We are running pinot in kubernetes, and noticed th...
# troubleshooting
z
We are running pinot in kubernetes, and noticed that the servers are considered ready too early, before the server has managed to start. This causes the statefulset rolling restart to restart multiple servers simultaneously, making segments inaccessible. The server api
/health
endpoint should be used for readiness probing?
m
Broker routes the query to a server for only segments that are online.
z
In our case 7 out of 8 servers were restarting at the same time
m
Are you using replica groups? If so, you could do one replica at a time?
z
we are not using it
and we are doing helm upgrades for config changes, so it's not done manually
m
@Xiang Fu Any suggestions? IIRC, there are deployments that have hooks that wait for sometime (x minutes) before reporting healthy? cc: @Jackie
j
Which version of pinot are you running? How do you shut down the servers? We need to ensure the shut down hook is called when shutting down the servers
z
Running 0.7.1 with the helm chart from the repo. When we do a helm upgrade (i.e. last time I've configured s3 retries for the Servers), the pods are restarted by the StatefulSet controller, using the default RollingUpdate strategy. The controller waits for the restarted pod to be Ready, then proceeds to restart the next one. The standard kubernetes termination is SIGTERM followed by SIGKILL after 30s if not terminated.

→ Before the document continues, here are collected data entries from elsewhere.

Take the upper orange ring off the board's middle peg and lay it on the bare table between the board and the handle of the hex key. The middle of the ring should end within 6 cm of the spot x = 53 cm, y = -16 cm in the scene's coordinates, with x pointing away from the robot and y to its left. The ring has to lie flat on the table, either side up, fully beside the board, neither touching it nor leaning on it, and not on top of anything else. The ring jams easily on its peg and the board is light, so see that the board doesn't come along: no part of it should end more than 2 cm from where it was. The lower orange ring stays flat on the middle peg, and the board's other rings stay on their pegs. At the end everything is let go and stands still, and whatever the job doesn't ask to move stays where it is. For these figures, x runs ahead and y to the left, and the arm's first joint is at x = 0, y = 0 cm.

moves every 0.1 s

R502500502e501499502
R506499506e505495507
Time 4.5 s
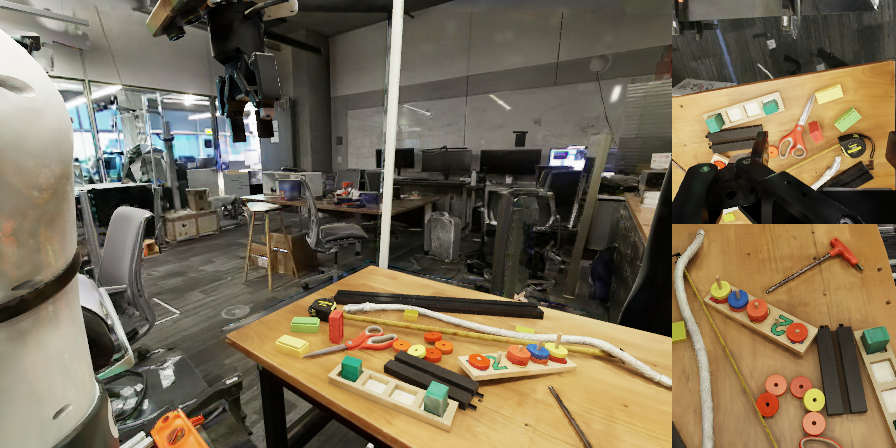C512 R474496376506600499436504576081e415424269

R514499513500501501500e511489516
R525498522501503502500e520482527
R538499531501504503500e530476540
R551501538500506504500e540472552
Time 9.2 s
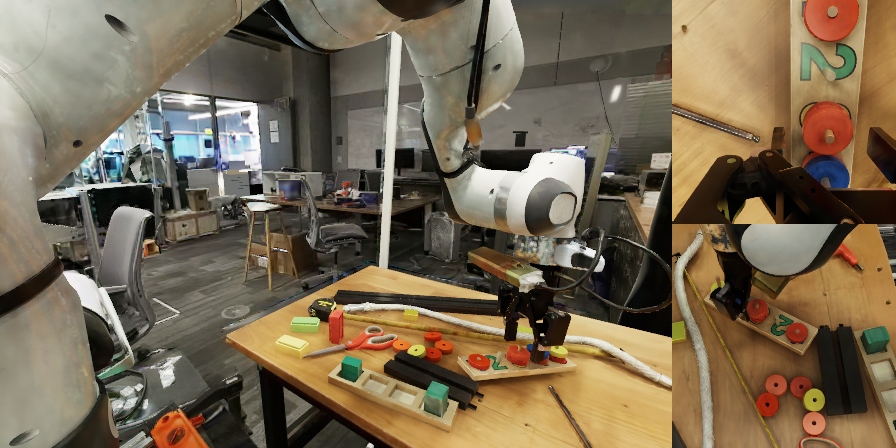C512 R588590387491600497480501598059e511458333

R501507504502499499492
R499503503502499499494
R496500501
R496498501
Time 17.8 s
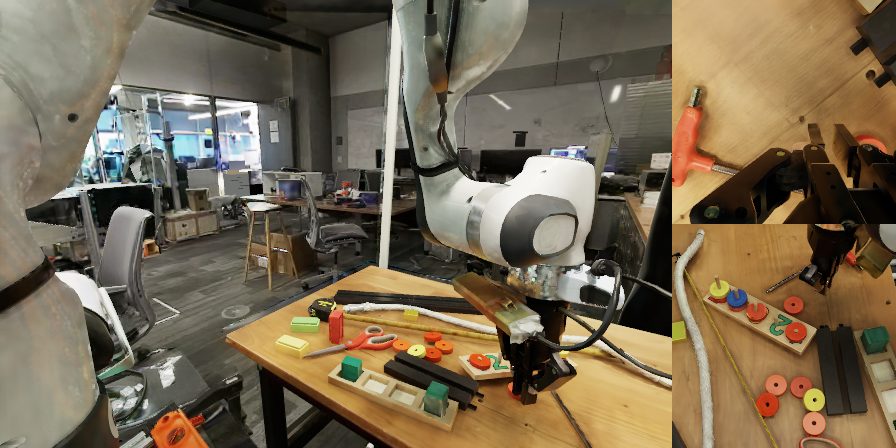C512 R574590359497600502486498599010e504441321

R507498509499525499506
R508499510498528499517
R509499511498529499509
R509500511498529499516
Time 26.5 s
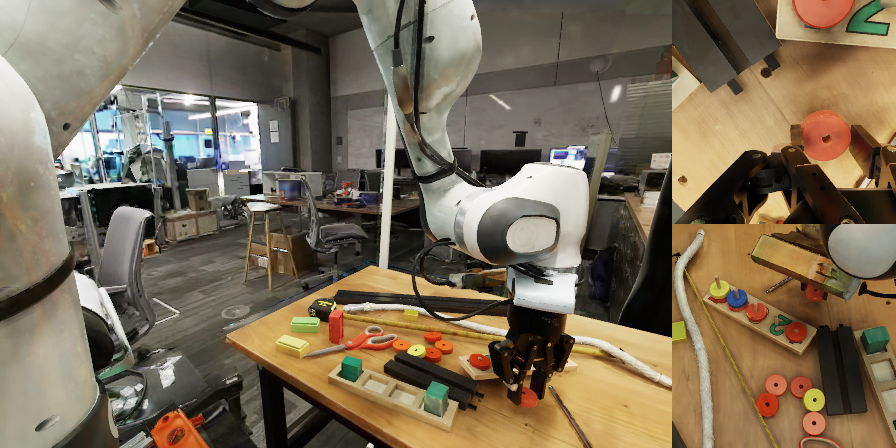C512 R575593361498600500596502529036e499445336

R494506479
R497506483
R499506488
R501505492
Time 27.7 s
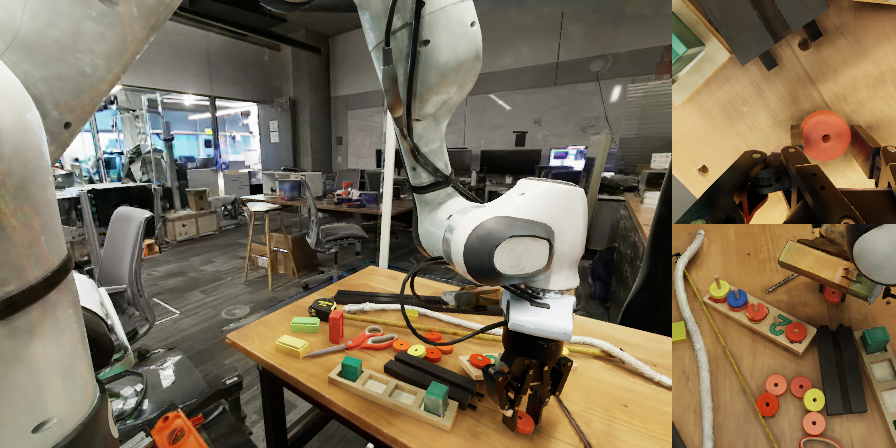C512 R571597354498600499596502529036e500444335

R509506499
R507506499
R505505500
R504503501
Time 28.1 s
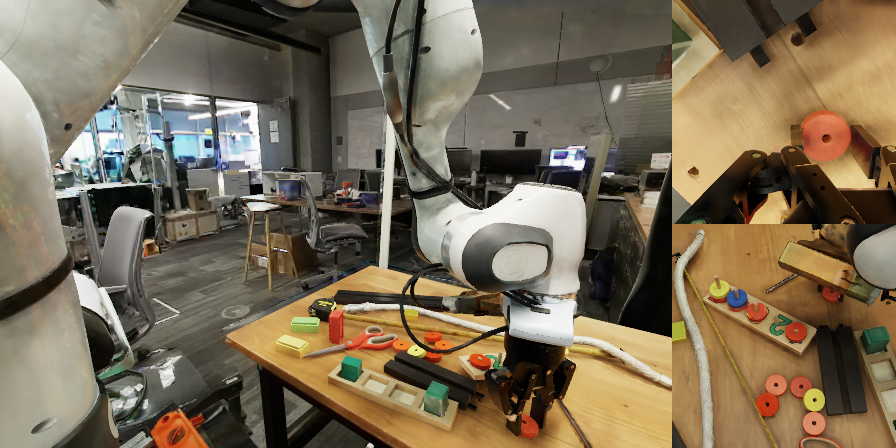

In the chart the Brokers have the /health readiness probe, that's why I'm wondering why the Servers don't have it set.
j
Here is a fix for adding the shutdown hook for the server: https://github.com/apache/pinot/pull/7251
Seems it is not included in
0.8.0
, so you need to try either the current master or wait for the next release
Adding @Xiang Fu to take a look as well
z
Looking into the stop method it seems that the shutdown resource check is disabled while the comments suggest it should be enabled by default since the start check is enabled by default:
Copy code
// Shutdown: enable resource check before shutting down the server
    //           Will wait until all the resources in the external view are neither ONLINE nor CONSUMING
    //           No need to enable this check if startup service status check is enabled
    public static final String CONFIG_OF_SHUTDOWN_ENABLE_RESOURCE_CHECK = "pinot.server.shutdown.enableResourceCheck";
    public static final boolean DEFAULT_SHUTDOWN_ENABLE_RESOURCE_CHECK = false;
Oh nevermind, I read that comment wrong.
I'm looking into the docs for the replica groups, and can't find how the servers are assigned to replica groups.
j
z
From that example I can't see how I could control which servers are assigned which replica group
I'd like to run multiple statefulsets of servers, and assign the replica groups to different statefulsets so they can be restarted without disrupting multiple replicas of any segments
Now I see the pool based one is what I'm looking for, thanks!
m
Pool based is more for a giant multitenant cluster with hundreds of tables. Replica group is a simple concept.
z
In this case the assignment to servers is arbitrary or can it be controlled?
Per my current understanding two pinot helm deployments could be run with the same zookeeper and cluster name, and the servers assigned to different pools in each. Then the deployments could be upgraded separately without downtime.
Also the docs mention the recommended upgrade sequence (changing pinot version) of controller, broker, etc, this could make a further split necessary, since I don't think helm guarantees any order of upgrading these statefulsets.